A researcher involved in the clinical trial for Itovebi described the drug as “a new standard in how PIK3CA-mutated breast cancers are treated.”
“The PI3K pathway plays a pivotal role in disease progression and has been challenging to target,” stated Komal Jhaveri, MD, a breast oncologist and clinical director for drug development at Memorial Sloan Kettering Cancer Center, in a news release from drugmaker Genentech.
Itovebi, whose generic name is inavolisib, is approved for use alongside existing treatments for this type of breast cancer recurrence, specifically the drugs Ibrance and Faslodex, with their generic names being palbociclib and fulvestrant, respectively.

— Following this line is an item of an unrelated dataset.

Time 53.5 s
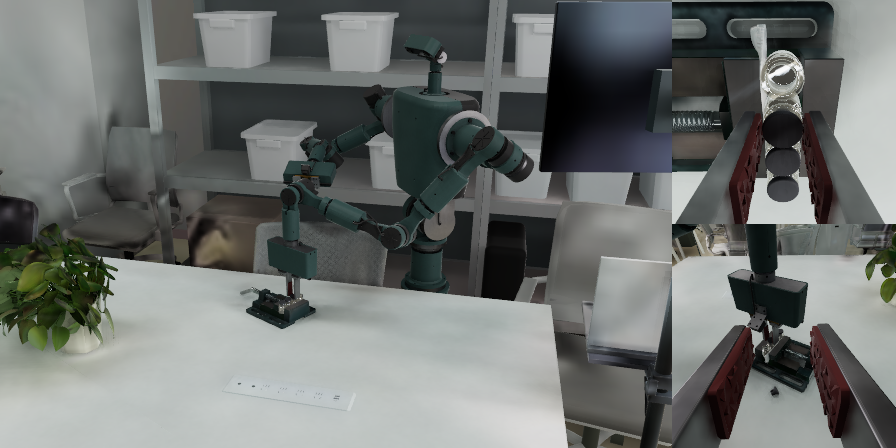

As reported by webmd, in a clinical trial involving 325 participants, those who received the combination of the three medications experienced an average of 15 months before their cancer progressed or they succumbed to the disease (a metric known as progression-free survival). In contrast, patients who received only Ibrance and Faslodex had an average progression-free survival of just over 7 months, as reported by the FDA. While complete data is pending, initial findings suggest that the addition of Itovebi may contribute to longer survival.
Itovebi is administered as a daily tablet. The FDA approval indicated that the most common side effects, affecting 20% or fewer participants in the study, included laboratory test abnormalities, inflammation of the mouth or lips, diarrhea, fatigue, nausea, rash, decreased appetite, COVID-19 infection, and headache. The drug’s label also includes a warning regarding the risk of hyperglycemia, or elevated blood sugar levels.